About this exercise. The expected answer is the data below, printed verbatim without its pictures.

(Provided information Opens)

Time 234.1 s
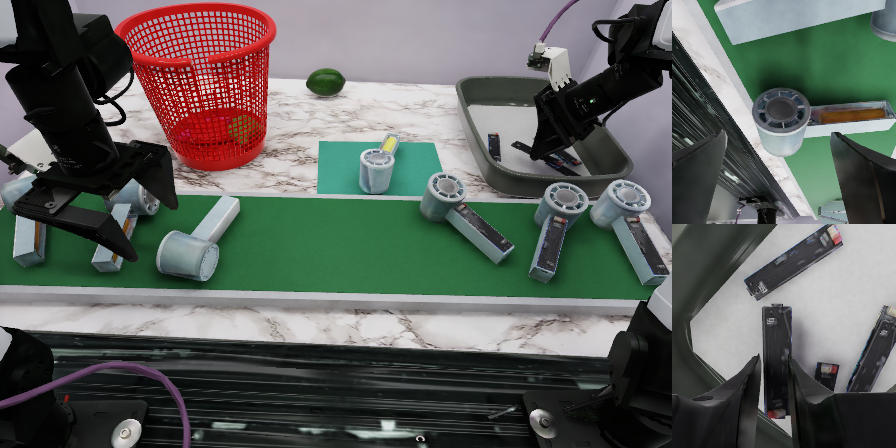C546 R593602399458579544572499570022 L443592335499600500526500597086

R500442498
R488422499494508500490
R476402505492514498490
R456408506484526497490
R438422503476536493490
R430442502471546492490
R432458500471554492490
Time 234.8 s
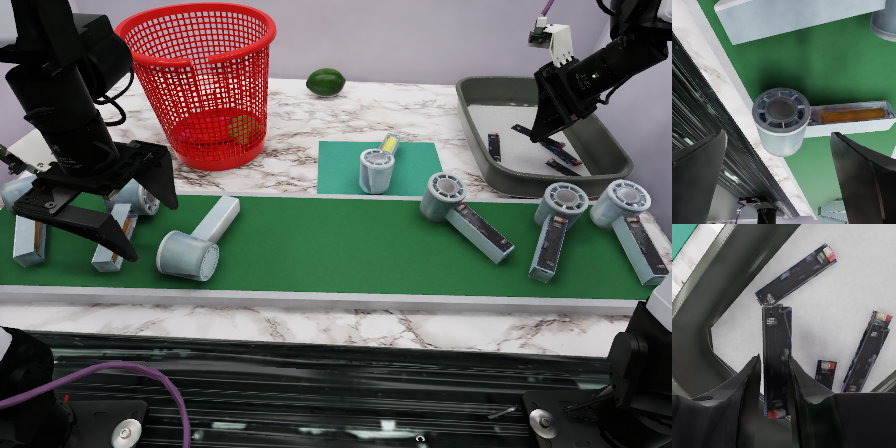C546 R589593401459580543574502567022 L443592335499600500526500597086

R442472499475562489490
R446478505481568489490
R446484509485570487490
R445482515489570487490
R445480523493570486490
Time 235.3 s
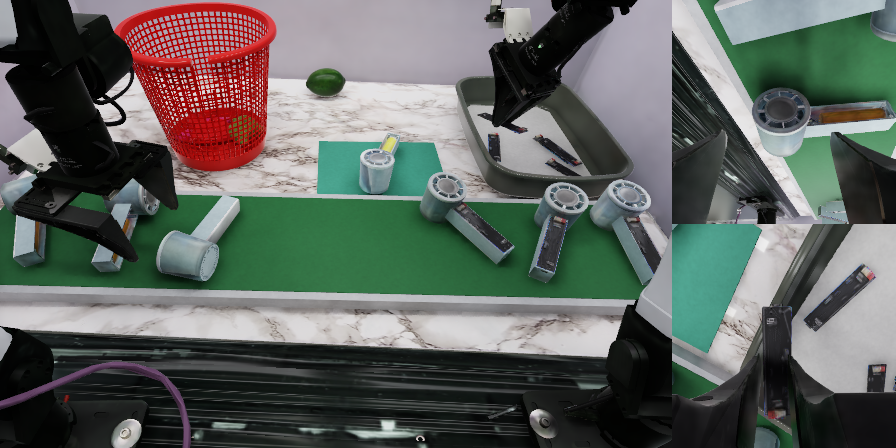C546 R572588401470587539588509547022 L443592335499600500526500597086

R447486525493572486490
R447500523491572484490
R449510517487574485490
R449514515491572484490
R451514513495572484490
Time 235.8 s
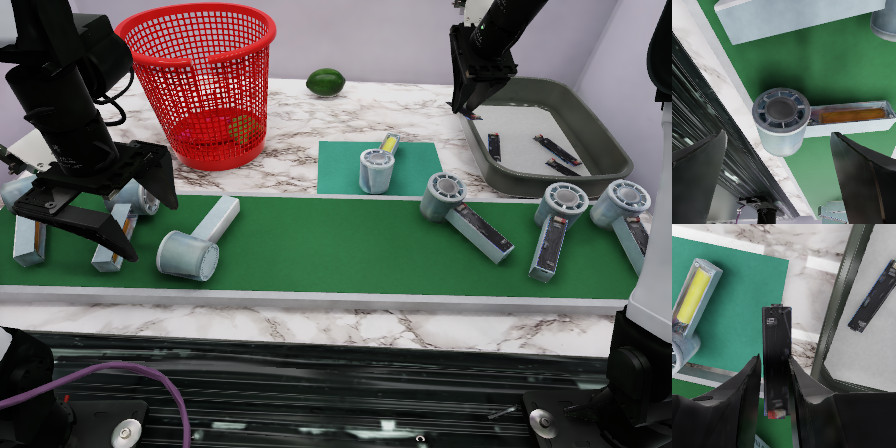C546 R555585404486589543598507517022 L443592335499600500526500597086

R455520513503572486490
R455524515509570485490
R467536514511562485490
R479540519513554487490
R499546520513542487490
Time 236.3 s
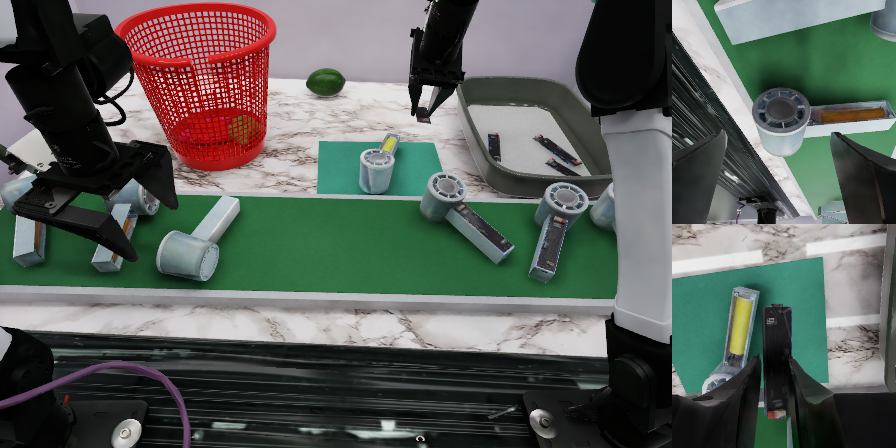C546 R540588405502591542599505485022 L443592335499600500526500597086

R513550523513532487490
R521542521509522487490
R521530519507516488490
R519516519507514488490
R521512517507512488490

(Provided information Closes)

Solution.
Time 234.1 s
C546 R593602399458579544572499570022 L443592335499600500526500597086

R500442498
R488422499494508500490
R476402505492514498490
R456408506484526497490
R438422503476536493490
R430442502471546492490
R432458500471554492490
Time 234.8 s
C546 R589593401459580543574502567022 L443592335499600500526500597086

R442472499475562489490
R446478505481568489490
R446484509485570487490
R445482515489570487490
R445480523493570486490
Time 235.3 s
C546 R572588401470587539588509547022 L443592335499600500526500597086

R447486525493572486490
R447500523491572484490
R449510517487574485490
R449514515491572484490
R451514513495572484490
Time 235.8 s
C546 R555585404486589543598507517022 L443592335499600500526500597086

R455520513503572486490
R455524515509570485490
R467536514511562485490
R479540519513554487490
R499546520513542487490
Time 236.3 s
C546 R540588405502591542599505485022 L443592335499600500526500597086

R513550523513532487490
R521542521509522487490
R521530519507516488490
R519516519507514488490
R521512517507512488490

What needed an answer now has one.